Er zijn vele overeenkomsten gesloten met consumenten waarin tegen een vast maandbedrag zowel een toestel wordt afgelost, als belminuten, sms-jes en data worden betaald.

Hierdoor is vaak niet duidelijk wat de consument nu precies betaalt voor het toestel.

De Hoge Raad heeft deze vraag aldus beantwoord dat die overeenkomst ter zake van de verkrijging van de mobiele telefoon in beginsel dient te worden aangemerkt als een koop op afbetaling als bedoeld in art. 7A:1576 lid 1 BW, en tevens – indien de overeenkomst is gesloten op of na 25 mei 2011 – als een kredietovereenkomst als bedoeld in art. 7:57 lid 1, aanhef en onder c, BW (tenzij sprake is van een krediet zonder rente en kosten als bedoeld in art. 7:58 lid 2, onder e, BW), een en ander tenzij de aanbieder stelt en zo nodig aannemelijk maakt dat de door de consument verschuldigde abonnementskosten niet (mede) strekken tot afbetaling van de telefoon.

Boek 7A

Artikel 7A:1576 lid 1 BW:

Koop en verkoop op afbetaling is de koop en verkoop, waarbij partijen overeenkomen dat de koopprijs wordt betaald in termijnen, waarvan twee of meer verschijnen, nadat de verkochte zaak aan de koper is afgeleverd.

Bij lid 2 gaat het al mis:

De overeenkomst is niet van kracht voordat partijen de door de koper te betalen prijs hebben bepaald.

Aangezien in menig contract niet is aangegeven wat de koper voor de telefoon betaalt, is het deel van het contract dat slaat op verkrijging van de telefoon nooit tot stand gekomen.

Boek 7

Artikel 7:57 lid 1 aanhef en onder c:

kredietovereenkomst: een overeenkomst waarbij een kredietgever aan een consument krediet verleent of toezegt in de vorm van uitstel van betaling, een lening of een andere, soortgelijke betalingsfaciliteit, met uitzondering van overeenkomsten voor doorlopende dienstverlening en doorlopende levering van dezelfde goederen, waarbij de consument, zolang de diensten respectievelijk goederen worden geleverd, de kosten daarvan in termijnen betaalt;

Hierdoor is de overeenkomst voor het deel dat ziet op de afbetaling van het toestel (ver)nietig(baar), en kan de gebruiker het reeds betaalde terugvorderen. Volgend de Hoge Raad moet de nieuwprijs van het toestel die gold ten tijde van het aangaan van het abonnement worden terugbetaald.

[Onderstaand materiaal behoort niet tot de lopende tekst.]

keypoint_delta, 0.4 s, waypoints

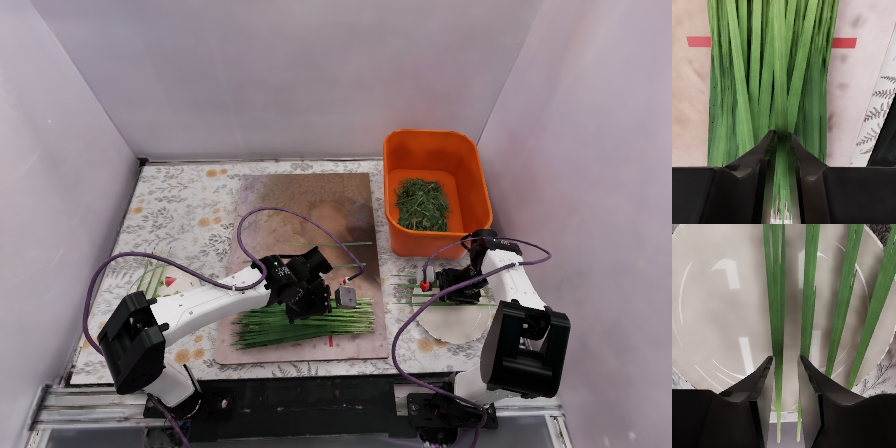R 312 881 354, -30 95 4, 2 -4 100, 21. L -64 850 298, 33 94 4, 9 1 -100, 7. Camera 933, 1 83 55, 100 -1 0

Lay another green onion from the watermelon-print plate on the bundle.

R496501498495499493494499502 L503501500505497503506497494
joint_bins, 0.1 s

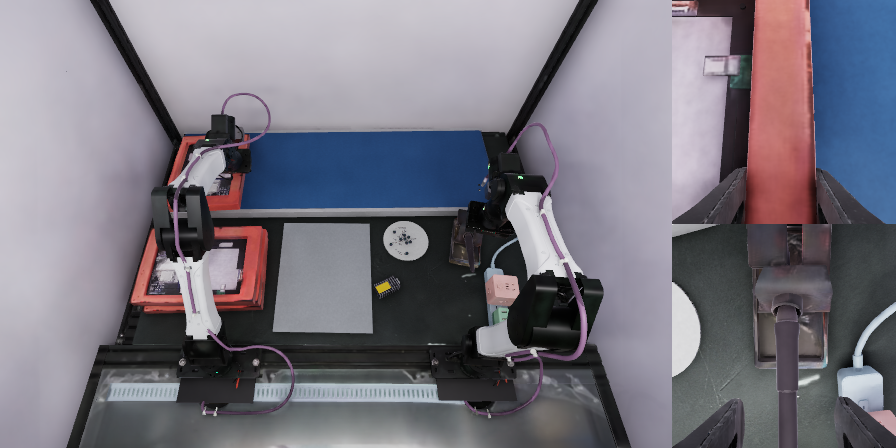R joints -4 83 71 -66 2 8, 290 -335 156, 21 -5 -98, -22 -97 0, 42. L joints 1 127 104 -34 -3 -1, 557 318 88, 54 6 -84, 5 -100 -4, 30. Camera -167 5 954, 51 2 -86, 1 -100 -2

De telefoonverstrekker mag op dat bedrag geen kosten in mindering brengen voor het gebruik. Dit komt omdat er o.a. anders geen sanctie zou staan op schending van art. 7A:1576 BW. (Hierdoor ook geen vordering ex ongerechtvaardigde verrijking, noch ex aanvullende werking redelijkheid en billijkheid.)

Artikel 7:73 lid 1 BW:

Van het bepaalde bij deze titel kan niet ten nadele van de consument worden afgeweken.

Er is niet gekozen voor nietigheid, zodat de keuze aan de consument is.